Sea-salt aerosol (SSA) is a dominant component of marine aerosol, and organic material can account for more than half of the particles' composition by mass. The oxidation of this organic material and the salt portion of particles are important processes in the atmosphere. In this dissertation, model systems consisting of salt mixtures coated with phospholipids have been used to study the mechanisms and kinetics of the reactions of ozone and hydroxyl radicals (OH) with organic-coated sea-salt aerosol particles. Diffuse reflection infrared Fourier transform spectrometry (DRIFTS) and matrix-assisted laser desorption/ionization time-of-flight-mass spectrometry (MALDI-TOF-MS) were used to identify possible structures of surface-bound reaction products.;The ozone oxidation of 1-oleoyl-2-palmitoyl-sn-glycero-3-phosphocholine (OPPC) adsorbed on NaCl (OPPC/NaCl) and 1-palmitoyl-2-oleoyl-sn-glycero-3-phosphocholine (POPC) on (1) a mixture of MgCl2*6H2O and NaCl (POPC/MgCl 2*6H2O/NaCl), and (2) Instant Ocean® synthetic sea salt (POPC/IO) were studied. The products identified in these reactions included a secondary ozonide, carboxylic acids, and aldehydes. The branching ratio to give the secondary ozonide versus carboxylic acids and aldehydes was smaller for reaction of ozone with POPC/MgCl2*6H2O/NaCl and POPC/IO than with OPPC/NaCl and decreased upon addition of water vapor to the system because of increased trapping of the Criegee intermediates by adsorbed water.
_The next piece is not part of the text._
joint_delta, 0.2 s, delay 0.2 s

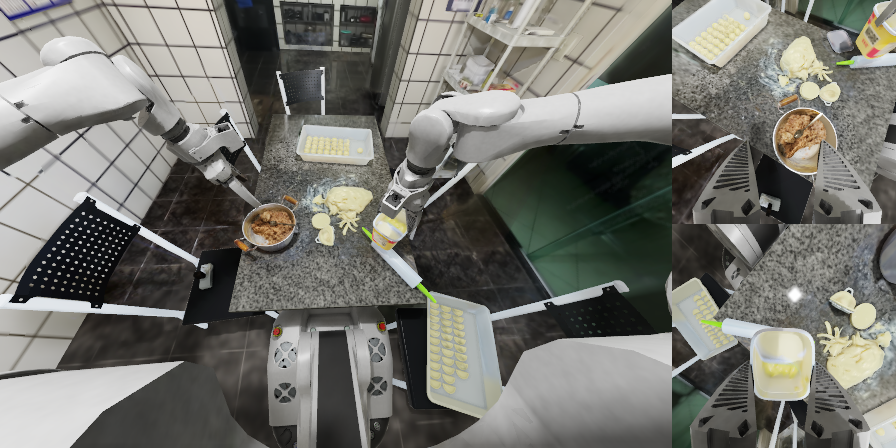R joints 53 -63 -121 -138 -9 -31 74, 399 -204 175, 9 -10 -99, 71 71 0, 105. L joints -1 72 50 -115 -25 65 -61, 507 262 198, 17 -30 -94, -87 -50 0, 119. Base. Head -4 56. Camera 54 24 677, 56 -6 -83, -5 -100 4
With an ozone concentration of 2.5 × 1012 molecules cm-3 (100 ppb), the lifetime of POPC with respect to ozone is expected to be 3 - 6 hours.;The OH oxidation of phospholipids adsorbed on salt was studied using both OH generated at the surface of salt particles (via photolysis at λ ≥ 290 nm in air of NaNO2 mixed with NaCl) and OH generated in the gas phase (via photolysis of isopropyl nitrite in N2/air). Surface-bound aldehydes, ketones, organic nitrates, and nitrate ions were identified as products of these reactions and structures of potential products were proposed based on mechanistic considerations combined with the MALDI-TOF-MS and DRIFTS spectra. A greater variety of products were observed with OH generated in the gas phase because more secondary chemistry occurs. These studies suggest that under atmospheric conditions with an OH concentration of 5 × 10 6 radicals cm-3, the lifetime of POPC with respect to OH is < 6 days.